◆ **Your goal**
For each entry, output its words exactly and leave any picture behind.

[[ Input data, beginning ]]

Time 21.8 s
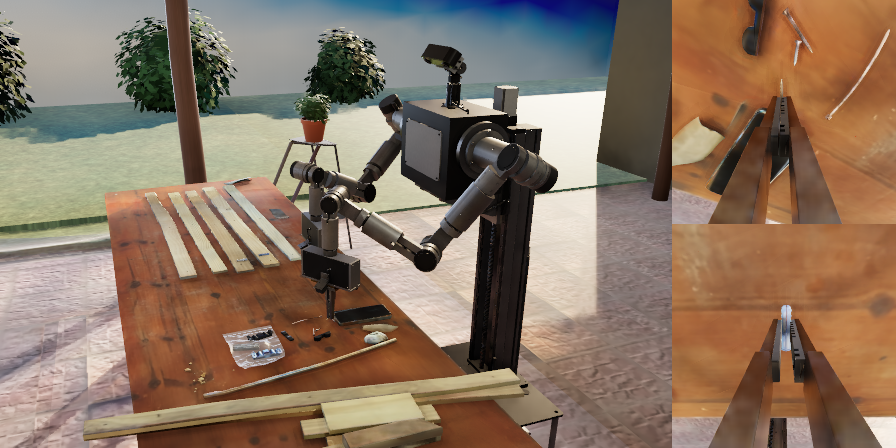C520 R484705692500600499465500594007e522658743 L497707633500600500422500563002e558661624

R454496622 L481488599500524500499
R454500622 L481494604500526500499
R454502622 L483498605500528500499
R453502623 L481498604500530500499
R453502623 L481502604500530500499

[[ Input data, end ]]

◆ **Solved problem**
Time 21.8 s
C520 R484705692500600499465500594007e522658743 L497707633500600500422500563002e558661624

R454496622 L481488599500524500499
R454500622 L481494604500526500499
R454502622 L483498605500528500499
R453502623 L481498604500530500499
R453502623 L481502604500530500499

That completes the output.